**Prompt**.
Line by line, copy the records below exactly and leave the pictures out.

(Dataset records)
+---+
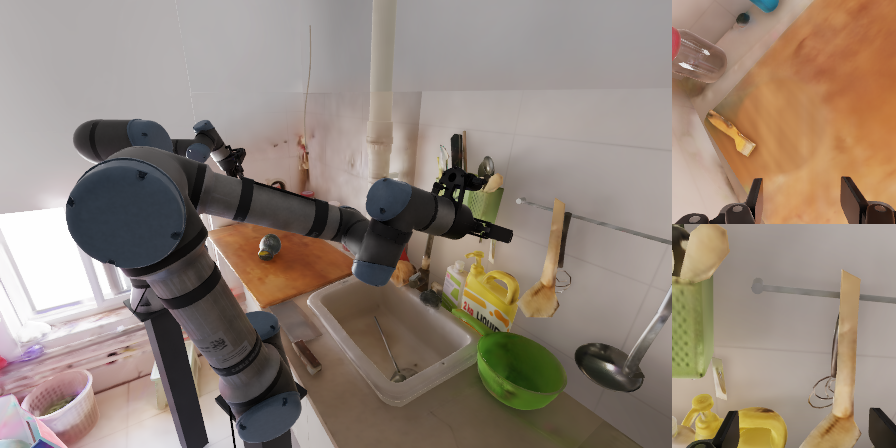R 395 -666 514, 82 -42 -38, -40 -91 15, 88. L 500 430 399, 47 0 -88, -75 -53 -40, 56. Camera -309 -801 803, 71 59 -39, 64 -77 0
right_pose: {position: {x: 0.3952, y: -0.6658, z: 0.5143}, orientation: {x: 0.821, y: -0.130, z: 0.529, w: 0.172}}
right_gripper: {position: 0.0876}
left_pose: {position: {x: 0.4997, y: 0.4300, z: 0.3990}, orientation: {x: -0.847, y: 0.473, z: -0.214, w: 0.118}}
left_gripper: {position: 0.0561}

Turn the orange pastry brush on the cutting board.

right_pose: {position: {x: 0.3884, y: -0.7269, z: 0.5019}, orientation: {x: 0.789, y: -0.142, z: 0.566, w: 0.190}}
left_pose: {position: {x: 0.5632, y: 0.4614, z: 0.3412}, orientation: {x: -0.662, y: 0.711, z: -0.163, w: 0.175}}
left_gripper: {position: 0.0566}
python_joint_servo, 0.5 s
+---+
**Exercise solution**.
R 395 -666 514, 82 -42 -38, -40 -91 15, 88. L 500 430 399, 47 0 -88, -75 -53 -40, 56. Camera -309 -801 803, 71 59 -39, 64 -77 0
right_pose: {position: {x: 0.3952, y: -0.6658, z: 0.5143}, orientation: {x: 0.821, y: -0.130, z: 0.529, w: 0.172}}
right_gripper: {position: 0.0876}
left_pose: {position: {x: 0.4997, y: 0.4300, z: 0.3990}, orientation: {x: -0.847, y: 0.473, z: -0.214, w: 0.118}}
left_gripper: {position: 0.0561}

Turn the orange pastry brush on the cutting board.

right_pose: {position: {x: 0.3884, y: -0.7269, z: 0.5019}, orientation: {x: 0.789, y: -0.142, z: 0.566, w: 0.190}}
left_pose: {position: {x: 0.5632, y: 0.4614, z: 0.3412}, orientation: {x: -0.662, y: 0.711, z: -0.163, w: 0.175}}
left_gripper: {position: 0.0566}
python_joint_servo, 0.5 s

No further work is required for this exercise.